Sekarang ini, karena terlalu asyik
dengan panggilan ini dan panggilan itu, sampai-sampai aku merasa stagnan.
Merasa berjalan di tempat. Aku berusaha untuk membantu perkembangan iman
orang lain, sementara imanku sendiri megap-megap. Seperti orang yang tengah sekarat dan
kehabisan udara untuk bernafas. Aku
berusaha untuk menjalani hidup sesuai yang seharusnya, menurutku, tapi semakin
lama terasa semakin ingin melarikan diri.
Pengin escape. Kabur dari segala keriuhan hari dan banyaknya
kegiatan. Tapi itulah, semakin aku ingin
menghilang semakin kuat Tuhan berteriak memanggilku. Mungkin Tuhan tidak mau aku hilang seperti
dulu-dulu.
Tiba-tiba saja aku merindukan
Gedono. Merindukan keheningan. Merindukan malam kelam dan datangnya fajar
dengan diiringi denting embun di dedaunan.
Merindukan bekunya tubuh karena berbasuh air pegunungan. Hanya untuk sekedar supaya mata ini terbuka
dan tidak terkantuk semata. Ah, kapankah
lagi aku bisa mewujudkan mimpiku? Adakah
Tuhan memang menungguku di tempat-tempat seperti itu? Tapi bukankah Dia pun sering kutemukan di
berbagai tempat yang riuh rendah dan penuh dengan canda tawa? Ah, Tuhan.

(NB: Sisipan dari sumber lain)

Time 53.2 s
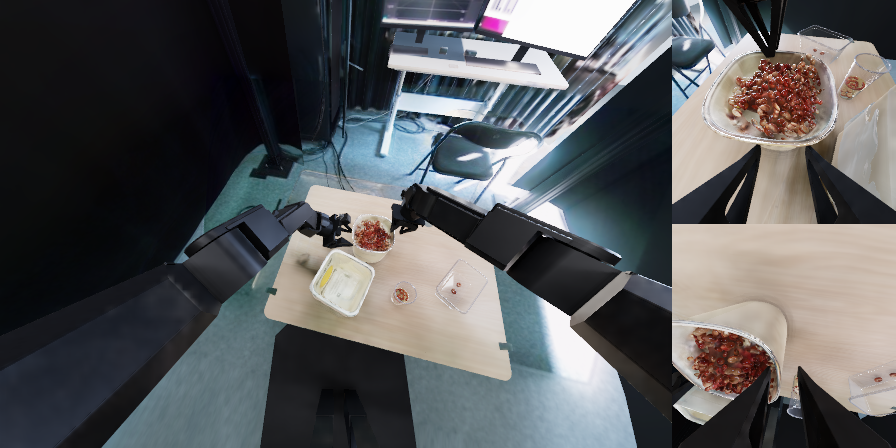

PanggilanMu terkadang sungguh membingungkan. Membuatku terasa seperti mati segan hidup tak
mau.
Meskipun panggilan Tuhan itu sering
membingungkan, aku berusaha untuk tidak menyerah. Tidak boleh menyerah. Harus belajar untuk menata ulang hidup. Belajar untuk menata rasa pelan-pelan. Meskipun situasi dan kondisi seringkali tidak
mendukung, kembali ke keheningan sekali-kali kurasa tidaklah menyakitkan. Bisa jadi itu obat yang menyembuhkan. Meditasi, kontemplasi, membaca lagi, adalah
berbagai macam cara panggilan yang harus dirayakan, bukan untuk ditinggal
minggat. Tuhan, tolong topang aku,
karena sungguh aku tak mampu berjalan sendirian!